Baz is in my arms. Tyrannus Basilton Grimm Pitch. My nemesis, a vampire, a boy. All the things I never thought I saw coming. I'm falling in love with a snarky, sarcastic, and affectionate boy.

                  A boy who's tall, lean and yet muscular with raven hair that reaches his shoulders, that he's obsessed with styling, and mesmerizing grey eyes that make me stop dead in my tracks. A boy talented and intelligent enough to speak and cast spells in multiple languages, play the violin, excel at every class, and win every football game. A boy who's self-conscious, scared and lonely. A boy whose mother died. Who turned into a creature feared by everyone around him. A boy who had no one to rely on, but himself. . .

                 I finally understood Baz.

                And I held him even tighter.

                 I'm in love with Baz. . . And he's in my arms, he's nuzzling into my neck, tangling his long porcelain legs with mine. I feel warm and fuzzy all over, and his long dark hair tickles me. I smile so hard, my face hurts. And those beautiful, smoldering grey eyes look up at me and there's a small, sleepy smile on Baz's perfect lips.

                 "Go to sleep, Bazzy," I whisper in his ear, filling all the space between our bodies.

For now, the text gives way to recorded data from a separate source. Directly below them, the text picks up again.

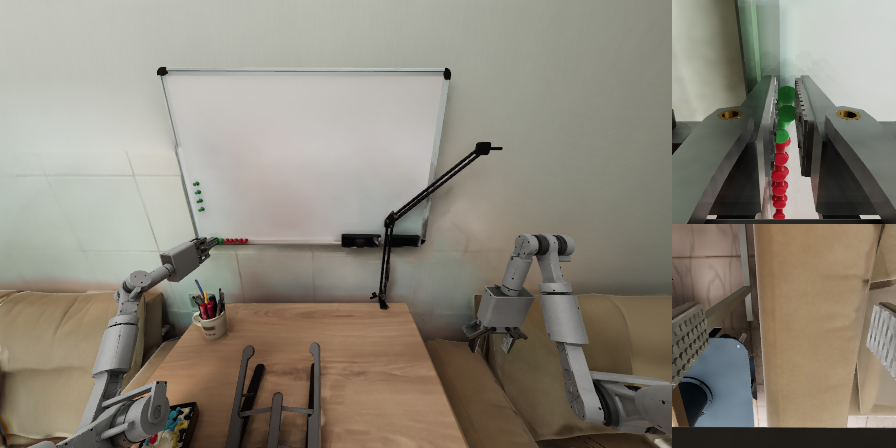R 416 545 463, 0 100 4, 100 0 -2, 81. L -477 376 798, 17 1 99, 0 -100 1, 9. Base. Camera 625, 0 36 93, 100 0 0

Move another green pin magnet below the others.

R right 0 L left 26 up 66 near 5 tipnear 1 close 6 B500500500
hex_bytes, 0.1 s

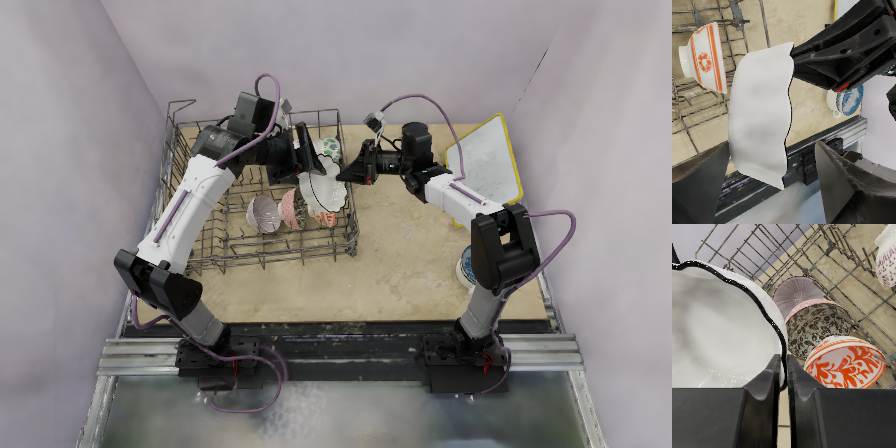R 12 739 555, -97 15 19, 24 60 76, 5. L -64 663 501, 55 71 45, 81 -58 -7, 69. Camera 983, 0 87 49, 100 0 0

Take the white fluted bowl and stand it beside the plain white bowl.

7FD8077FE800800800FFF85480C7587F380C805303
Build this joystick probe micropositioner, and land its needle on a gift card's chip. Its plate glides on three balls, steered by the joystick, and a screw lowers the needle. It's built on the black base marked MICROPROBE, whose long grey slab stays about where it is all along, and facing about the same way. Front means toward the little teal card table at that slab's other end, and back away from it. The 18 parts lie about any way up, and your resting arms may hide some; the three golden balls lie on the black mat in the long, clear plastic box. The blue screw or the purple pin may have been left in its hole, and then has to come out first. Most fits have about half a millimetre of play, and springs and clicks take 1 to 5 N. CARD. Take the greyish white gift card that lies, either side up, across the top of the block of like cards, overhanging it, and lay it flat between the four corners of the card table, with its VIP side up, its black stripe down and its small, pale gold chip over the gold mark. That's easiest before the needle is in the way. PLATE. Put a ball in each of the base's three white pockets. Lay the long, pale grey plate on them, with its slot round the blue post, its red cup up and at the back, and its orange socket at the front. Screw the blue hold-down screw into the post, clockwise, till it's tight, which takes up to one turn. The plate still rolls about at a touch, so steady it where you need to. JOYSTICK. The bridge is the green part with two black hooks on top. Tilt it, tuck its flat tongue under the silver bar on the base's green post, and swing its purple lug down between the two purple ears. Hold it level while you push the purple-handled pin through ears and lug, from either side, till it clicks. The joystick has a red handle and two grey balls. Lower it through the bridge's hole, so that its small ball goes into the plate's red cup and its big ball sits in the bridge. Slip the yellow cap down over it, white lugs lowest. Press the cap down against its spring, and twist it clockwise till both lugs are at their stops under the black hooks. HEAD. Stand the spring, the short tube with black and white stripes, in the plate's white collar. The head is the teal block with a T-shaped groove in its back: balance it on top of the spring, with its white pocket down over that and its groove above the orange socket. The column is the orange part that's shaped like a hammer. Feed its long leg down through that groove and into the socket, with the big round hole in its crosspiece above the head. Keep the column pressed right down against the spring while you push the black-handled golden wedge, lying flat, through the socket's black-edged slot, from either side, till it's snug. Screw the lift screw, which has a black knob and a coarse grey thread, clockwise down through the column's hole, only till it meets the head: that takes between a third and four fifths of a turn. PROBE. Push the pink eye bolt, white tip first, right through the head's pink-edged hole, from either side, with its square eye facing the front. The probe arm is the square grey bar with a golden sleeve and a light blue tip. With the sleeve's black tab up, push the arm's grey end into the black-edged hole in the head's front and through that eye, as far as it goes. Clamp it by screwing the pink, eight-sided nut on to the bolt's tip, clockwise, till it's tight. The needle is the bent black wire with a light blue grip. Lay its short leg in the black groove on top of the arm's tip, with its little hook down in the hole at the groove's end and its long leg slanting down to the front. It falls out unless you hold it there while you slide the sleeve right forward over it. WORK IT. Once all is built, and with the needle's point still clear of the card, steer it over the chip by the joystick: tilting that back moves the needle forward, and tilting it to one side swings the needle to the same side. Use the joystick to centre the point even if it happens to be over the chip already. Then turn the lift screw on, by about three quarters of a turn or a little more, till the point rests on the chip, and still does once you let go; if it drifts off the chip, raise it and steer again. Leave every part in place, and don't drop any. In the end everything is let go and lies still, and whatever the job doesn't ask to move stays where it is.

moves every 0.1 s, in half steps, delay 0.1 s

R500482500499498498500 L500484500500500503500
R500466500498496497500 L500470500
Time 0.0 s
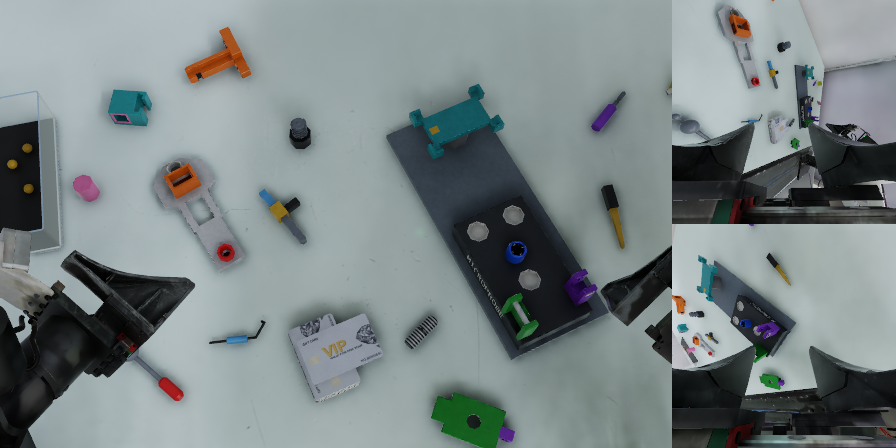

He only cuddles further into me, and his breathing gradually slows. Watching him sleep in my arms; hearing his soft, muffled breath, I feel complete. I feel whole.

                  And I press my lips against his, feather-light, while he sleeps. My heart races in my chest, Aleister Crowley, his mouth tastes better than scones, and his soft pretty lips are slightly parted, drawing on all my strength to avoid slipping my tongue in between.    

                  Threatening to burst out of my chest, my heart beats faster than ever, because I can feel his warm breath on my mouth! This boy. . . I thought he was the bane of my existence, until I realized he is the love of my life. I fall asleep thinking, I have to tell Penny about this! 'Cause I'm so overwhelmed and excited. I kissed my sworn nemesis!

                  I kissed Baz Pitch!!

                  Love is pouring out of my heart, flooding my veins, and filling every hole in me.

                  I'm in love, and I love it. I love him, I love Baz, like I've never loved anyone before.